Features Demonstrated

  • register — captures cost estimates, actual measurements, and computed deltas per environment
  • if conditional — gates deployment on budget approval and triggers variance alert conditionally
  • matrix — runs cost estimation and post-deployment measurement across three environments (dev/staging/prod) in parallel
  • on_failure (task-level) — wires a forensic snapshot task to deployment, preserving cost state for rollback analysis
  • retries + retry_delay — cloud cost API calls may be transient; all measurement tasks retry automatically
  • timeout — cost API and Terraform calls are time-bounded
  • ignore_failure — cost reporting tasks must not block the deployment record
  • env vars — AWS region, cost granularity, FinOps dashboard URL, budget threshold

Why This Pattern Matters

Infrastructure deployments change your cost structure. Without explicit cost modeling in the deployment workflow itself, teams routinely discover cost surprises in the next billing cycle — after it's too late to act.
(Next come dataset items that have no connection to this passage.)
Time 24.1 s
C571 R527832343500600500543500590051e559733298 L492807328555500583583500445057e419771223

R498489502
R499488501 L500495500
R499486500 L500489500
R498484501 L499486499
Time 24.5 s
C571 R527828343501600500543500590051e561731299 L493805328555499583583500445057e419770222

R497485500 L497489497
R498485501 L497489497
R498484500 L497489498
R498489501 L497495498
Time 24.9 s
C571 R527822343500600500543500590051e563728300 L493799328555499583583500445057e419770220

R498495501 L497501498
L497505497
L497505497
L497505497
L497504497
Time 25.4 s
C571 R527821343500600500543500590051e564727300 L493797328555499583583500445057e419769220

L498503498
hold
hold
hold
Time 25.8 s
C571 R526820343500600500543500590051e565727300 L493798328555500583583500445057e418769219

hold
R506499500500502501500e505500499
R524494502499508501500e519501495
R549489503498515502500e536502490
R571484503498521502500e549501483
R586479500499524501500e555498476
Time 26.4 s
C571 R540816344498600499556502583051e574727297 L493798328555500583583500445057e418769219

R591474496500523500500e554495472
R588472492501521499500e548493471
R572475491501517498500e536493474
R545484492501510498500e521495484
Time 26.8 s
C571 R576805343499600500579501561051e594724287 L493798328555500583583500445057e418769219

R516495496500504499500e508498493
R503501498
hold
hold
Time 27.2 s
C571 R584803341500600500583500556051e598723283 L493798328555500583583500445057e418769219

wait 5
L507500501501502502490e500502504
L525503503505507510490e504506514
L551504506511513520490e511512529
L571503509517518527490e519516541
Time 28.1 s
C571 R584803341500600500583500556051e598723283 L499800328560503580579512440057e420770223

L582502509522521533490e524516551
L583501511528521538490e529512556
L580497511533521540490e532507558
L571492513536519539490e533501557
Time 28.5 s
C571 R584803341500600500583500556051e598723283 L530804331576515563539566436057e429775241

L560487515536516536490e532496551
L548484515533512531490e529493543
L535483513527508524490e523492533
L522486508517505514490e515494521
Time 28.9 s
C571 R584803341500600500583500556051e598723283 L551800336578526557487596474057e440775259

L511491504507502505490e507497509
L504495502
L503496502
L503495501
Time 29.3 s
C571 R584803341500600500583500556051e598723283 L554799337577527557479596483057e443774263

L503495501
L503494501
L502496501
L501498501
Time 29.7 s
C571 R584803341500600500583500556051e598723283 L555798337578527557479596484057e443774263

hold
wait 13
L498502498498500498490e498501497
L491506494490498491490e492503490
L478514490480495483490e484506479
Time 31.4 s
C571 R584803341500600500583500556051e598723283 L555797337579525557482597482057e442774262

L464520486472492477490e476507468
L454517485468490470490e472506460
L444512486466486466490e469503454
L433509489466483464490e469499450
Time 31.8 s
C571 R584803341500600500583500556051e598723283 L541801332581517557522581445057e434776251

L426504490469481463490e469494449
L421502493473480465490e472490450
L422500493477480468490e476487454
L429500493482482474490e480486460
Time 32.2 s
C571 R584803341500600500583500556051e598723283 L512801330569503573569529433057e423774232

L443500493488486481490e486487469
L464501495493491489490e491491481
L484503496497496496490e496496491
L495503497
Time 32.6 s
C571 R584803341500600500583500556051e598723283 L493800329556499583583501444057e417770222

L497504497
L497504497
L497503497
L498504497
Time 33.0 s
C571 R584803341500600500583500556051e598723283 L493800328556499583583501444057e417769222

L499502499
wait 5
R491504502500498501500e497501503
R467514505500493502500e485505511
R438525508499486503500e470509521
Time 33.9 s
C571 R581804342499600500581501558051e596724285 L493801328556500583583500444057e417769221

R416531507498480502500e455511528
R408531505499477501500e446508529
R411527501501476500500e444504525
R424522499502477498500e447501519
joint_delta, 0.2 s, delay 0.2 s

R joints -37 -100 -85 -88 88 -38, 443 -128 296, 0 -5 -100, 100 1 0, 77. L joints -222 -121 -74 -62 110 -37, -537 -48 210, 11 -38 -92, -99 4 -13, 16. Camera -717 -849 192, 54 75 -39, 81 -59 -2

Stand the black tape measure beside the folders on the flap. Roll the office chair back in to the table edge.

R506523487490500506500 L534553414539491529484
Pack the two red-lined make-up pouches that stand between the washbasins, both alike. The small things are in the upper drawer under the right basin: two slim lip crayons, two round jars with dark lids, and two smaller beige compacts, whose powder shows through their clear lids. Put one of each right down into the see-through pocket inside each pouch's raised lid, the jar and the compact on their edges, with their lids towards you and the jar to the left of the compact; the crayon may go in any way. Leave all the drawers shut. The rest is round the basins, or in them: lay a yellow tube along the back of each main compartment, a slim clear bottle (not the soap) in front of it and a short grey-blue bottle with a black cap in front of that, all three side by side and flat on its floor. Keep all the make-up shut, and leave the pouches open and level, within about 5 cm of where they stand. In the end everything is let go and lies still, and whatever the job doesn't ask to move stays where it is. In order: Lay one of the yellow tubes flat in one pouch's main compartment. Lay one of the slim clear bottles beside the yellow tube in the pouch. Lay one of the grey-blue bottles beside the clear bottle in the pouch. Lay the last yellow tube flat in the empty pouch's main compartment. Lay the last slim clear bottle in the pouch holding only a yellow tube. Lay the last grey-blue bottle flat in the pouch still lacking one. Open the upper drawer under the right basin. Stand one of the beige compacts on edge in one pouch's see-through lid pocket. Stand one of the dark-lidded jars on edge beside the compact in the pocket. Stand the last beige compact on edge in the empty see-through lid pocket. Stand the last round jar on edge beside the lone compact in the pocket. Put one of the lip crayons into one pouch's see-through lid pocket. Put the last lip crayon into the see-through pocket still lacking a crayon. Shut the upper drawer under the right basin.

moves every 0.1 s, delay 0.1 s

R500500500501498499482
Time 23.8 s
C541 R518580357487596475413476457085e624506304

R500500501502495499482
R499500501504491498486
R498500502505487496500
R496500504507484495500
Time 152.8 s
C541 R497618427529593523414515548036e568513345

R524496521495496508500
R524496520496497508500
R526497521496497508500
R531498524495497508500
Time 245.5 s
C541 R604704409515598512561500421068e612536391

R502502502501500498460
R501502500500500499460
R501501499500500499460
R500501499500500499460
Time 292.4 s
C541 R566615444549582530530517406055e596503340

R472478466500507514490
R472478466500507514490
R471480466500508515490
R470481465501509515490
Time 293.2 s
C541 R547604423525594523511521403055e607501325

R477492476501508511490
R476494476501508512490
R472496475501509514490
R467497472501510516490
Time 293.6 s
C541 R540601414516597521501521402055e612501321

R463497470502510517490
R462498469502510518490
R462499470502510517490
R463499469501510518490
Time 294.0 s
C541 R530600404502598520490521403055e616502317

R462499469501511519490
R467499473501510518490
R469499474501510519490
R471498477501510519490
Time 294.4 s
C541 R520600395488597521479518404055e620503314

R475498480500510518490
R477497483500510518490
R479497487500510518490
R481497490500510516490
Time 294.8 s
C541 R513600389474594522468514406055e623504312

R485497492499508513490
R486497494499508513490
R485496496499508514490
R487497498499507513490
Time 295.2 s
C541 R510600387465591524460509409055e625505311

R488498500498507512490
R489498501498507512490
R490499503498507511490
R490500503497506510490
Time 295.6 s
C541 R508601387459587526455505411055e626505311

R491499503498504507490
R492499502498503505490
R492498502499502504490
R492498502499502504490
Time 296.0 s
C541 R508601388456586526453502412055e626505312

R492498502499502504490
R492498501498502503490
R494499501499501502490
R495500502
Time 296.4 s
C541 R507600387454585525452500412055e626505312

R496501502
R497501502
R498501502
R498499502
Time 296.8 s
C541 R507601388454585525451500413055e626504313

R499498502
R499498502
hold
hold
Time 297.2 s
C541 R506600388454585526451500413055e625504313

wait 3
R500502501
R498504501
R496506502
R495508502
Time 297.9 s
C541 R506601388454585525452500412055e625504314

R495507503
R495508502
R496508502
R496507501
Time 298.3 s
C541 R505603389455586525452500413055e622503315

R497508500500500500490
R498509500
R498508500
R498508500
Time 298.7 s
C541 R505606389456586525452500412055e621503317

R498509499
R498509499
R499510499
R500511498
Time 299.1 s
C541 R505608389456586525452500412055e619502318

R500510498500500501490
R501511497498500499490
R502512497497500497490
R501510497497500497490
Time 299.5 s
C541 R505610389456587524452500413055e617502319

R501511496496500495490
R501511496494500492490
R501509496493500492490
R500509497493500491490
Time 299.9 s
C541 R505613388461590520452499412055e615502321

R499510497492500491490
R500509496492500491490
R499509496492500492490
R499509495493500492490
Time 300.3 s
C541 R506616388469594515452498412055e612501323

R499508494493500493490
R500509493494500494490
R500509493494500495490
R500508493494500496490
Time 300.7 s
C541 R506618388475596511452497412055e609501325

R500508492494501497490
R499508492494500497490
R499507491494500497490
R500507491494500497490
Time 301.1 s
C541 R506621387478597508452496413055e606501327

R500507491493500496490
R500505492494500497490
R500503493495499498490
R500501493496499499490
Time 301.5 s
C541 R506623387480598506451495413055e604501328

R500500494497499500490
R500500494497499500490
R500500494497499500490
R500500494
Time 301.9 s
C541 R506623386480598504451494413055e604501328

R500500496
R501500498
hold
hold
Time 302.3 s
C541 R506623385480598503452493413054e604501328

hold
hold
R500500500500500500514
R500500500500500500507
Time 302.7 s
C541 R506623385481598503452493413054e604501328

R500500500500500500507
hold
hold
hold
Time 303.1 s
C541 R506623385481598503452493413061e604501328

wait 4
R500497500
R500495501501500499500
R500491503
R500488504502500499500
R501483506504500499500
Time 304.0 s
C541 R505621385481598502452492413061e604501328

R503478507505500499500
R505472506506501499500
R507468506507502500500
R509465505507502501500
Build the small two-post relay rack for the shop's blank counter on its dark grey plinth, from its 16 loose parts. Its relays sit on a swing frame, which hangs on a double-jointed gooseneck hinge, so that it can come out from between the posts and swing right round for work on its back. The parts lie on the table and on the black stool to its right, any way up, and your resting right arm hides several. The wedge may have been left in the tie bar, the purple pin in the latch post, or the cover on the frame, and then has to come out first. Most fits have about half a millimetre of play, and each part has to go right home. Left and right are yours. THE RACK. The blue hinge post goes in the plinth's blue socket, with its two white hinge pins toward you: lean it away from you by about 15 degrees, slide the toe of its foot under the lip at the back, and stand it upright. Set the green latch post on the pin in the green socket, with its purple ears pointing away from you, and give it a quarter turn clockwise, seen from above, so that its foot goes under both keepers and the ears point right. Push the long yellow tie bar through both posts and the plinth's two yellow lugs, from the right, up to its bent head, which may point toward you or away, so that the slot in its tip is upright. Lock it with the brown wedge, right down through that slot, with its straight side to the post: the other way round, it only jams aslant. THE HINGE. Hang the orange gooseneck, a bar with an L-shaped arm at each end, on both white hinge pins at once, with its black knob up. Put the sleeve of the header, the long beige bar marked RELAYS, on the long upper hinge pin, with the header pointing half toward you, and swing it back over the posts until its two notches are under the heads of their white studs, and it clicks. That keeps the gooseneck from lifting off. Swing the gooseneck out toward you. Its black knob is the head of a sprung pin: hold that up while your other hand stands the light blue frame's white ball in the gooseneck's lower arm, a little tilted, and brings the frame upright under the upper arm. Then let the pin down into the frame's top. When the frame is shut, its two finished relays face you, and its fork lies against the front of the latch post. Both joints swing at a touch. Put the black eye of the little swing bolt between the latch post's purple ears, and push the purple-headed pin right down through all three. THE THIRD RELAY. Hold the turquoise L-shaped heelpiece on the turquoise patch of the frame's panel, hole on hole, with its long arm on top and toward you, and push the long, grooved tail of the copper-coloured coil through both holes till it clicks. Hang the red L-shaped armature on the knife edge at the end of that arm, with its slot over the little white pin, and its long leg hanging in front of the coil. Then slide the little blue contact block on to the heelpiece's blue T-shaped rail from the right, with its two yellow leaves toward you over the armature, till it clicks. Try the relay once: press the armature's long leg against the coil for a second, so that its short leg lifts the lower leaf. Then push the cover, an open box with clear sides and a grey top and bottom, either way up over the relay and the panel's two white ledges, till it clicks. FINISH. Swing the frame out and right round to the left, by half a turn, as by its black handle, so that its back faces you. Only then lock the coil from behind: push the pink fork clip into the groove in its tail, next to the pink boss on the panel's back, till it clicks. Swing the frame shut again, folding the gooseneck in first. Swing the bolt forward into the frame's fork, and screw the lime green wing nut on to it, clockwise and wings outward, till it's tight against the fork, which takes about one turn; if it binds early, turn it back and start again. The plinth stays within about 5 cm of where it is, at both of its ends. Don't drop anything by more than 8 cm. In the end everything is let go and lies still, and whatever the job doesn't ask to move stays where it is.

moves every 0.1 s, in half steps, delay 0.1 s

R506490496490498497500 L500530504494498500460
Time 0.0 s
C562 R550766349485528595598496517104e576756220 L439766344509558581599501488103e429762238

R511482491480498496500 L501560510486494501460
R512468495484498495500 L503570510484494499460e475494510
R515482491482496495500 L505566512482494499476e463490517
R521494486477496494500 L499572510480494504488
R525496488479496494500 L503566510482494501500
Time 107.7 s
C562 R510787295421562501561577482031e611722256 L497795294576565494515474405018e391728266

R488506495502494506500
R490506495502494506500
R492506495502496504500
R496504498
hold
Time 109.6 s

Embedding cost estimation and post-deployment measurement directly into the deployment workflow means:

  • Budget approval happens automatically, based on actual IaC plan output
  • Actual vs estimated variance is measured and stored with the run record
  • Finance and engineering are alerted to overruns immediately, not at month-end
  • The full cost timeline is part of the audit trail alongside the technical deployment record

Pipeline Structure

[snapshot-cost-baseline]
[estimate-deployment-cost] × {dev, staging, prod}  ← matrix: IaC plan per env
[check-budget-threshold]   ← register: budget_decision ("approved" / "requires_approval")
         ↓  (if budget_decision == "approved")
[deploy-infrastructure]    ← on_failure → [preserve-cost-snapshot]
[measure-actual-cost] × {dev, staging, prod}        ← matrix: actual cost delta per env
[compute-variance]         ← register: variance_status
         ↓  (if variance_status == "over_threshold")
[alert-cost-variance]
[publish-finops-report]

[preserve-cost-snapshot]   ← forensic, fires only if deployment fails

Run Commands

# Standard run (work-stealing for fastest cost API parallelism)
wf run cost-modeling --work-stealing --print-output

# Override the budget threshold at runtime (default: 15%)
wf run cost-modeling --var BUDGET_THRESHOLD=10 --work-stealing --print-output

# Strict threshold — require sign-off on anything over 5%
wf run cost-modeling --var BUDGET_THRESHOLD=5 --work-stealing --print-output

# With overall timeout ceiling
wf run cost-modeling --work-stealing --timeout 1h --print-output

# Visualise the DAG (note matrix nodes for three environments)
wf graph cost-modeling
wf graph cost-modeling --format html --export cost-modeling.html   # writes HTML file

What to Observe

  • estimate-deployment-cost expands into three matrix nodes — [env=dev], [env=staging], [env=prod] — all running in parallel; each registers estimated_delta_dev, estimated_delta_staging, estimated_delta_prod
  • check-budget-threshold waits for all three and computes the total delta as a percentage of baseline; registers budget_decision
  • deploy-infrastructure has if = 'budget_decision == "approved"' — if the threshold is exceeded, the task is skipped entirely (no deployment), which is visible in wf audit
  • measure-actual-cost is another three-node matrix — runs post-deployment to measure the real delta
  • compute-variance compares estimates to actuals and registers variance_status
  • alert-cost-variance only runs if variance_status == "over_threshold" — check wf audit to see whether it fired
  • preserve-cost-snapshot is a type = "forensic" task — it only runs if deploy-infrastructure fails; it preserves cost context for rollback analysis

Inspect After Running

RUN_ID=$(wf runs --tag finops --limit 1 | awk 'NR==2{print $1}')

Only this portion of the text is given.